Raw Pet Food Safety: Understanding the Risks

NorthPoint’s founder, Nicole Cammack, a Ph.D. candidate at the University of Georgia’s College of Veterinary Medicine

Choosing a diet for your pets is no small decision, especially when considering raw, minimally processed (MP) diets. Due to their perceived health benefits, these diets are becoming increasingly popular. However, there is also concern about the potential transmission of foodborne pathogens. A recent study led by NorthPoint’s founder, Nicole Cammack, a Ph.D. candidate at the University of Georgia’s College of Veterinary Medicine, provides valuable insights for any pet owner considering or currently feeding their pets a raw diet.

Research Overview

Nicole’s study surveyed 5,611 households across 62 countries to assess the frequency of pathogen transmission from raw diets to humans. The objective of this extensive survey was to gather owner-reported data on whether individuals in their households had contracted illnesses that could be linked back to the raw diets fed to their pets.

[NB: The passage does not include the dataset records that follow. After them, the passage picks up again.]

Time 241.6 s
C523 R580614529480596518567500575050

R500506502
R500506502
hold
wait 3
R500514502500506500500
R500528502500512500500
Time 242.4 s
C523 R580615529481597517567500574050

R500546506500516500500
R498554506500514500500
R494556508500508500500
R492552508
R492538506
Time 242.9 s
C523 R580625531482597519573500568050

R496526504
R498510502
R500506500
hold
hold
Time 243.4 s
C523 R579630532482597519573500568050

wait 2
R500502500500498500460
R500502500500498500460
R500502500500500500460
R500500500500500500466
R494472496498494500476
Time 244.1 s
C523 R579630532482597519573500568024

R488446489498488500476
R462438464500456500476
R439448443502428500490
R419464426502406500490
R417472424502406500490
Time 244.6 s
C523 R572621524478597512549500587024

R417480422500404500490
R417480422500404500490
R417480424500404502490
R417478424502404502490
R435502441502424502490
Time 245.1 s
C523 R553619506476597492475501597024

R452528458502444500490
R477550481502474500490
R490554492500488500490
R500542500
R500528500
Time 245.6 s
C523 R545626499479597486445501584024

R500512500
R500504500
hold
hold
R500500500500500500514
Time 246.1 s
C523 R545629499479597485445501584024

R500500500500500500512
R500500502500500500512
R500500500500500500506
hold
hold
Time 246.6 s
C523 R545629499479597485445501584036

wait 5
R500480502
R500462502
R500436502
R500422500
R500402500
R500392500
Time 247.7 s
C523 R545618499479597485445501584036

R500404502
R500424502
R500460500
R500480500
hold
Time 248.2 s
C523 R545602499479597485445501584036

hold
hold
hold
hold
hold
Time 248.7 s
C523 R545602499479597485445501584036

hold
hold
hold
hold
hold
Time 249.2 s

  • Of the households that fed raw-only diets to their dogs and/or cats, 77.1% reported no confirmed cases of pathogen transmission or infection by laboratory testing.
  • Eleven households (0.20%) were classified as having experienced “probable” transmission, and 20 households (0.36%) were classified as having experienced “possible” transmission.
  • The remainder of households (99.45%) were not considered to have experienced potential transmission of foodborne pathogens.
  • The most frequently reported pathogens were Salmonella (0.2%), Campylobacter (0.1%), and Escherichia coli (0.1%), all of which are known to pose health risks in both raw and cooked meats.
  • The most commonly fed proteins were beef and chicken. However, these meats were not associated with pathogen transmission. Protein sources used by households with decreased pathogen transmission risk included pork, turkey, duck, rabbit, and salmon.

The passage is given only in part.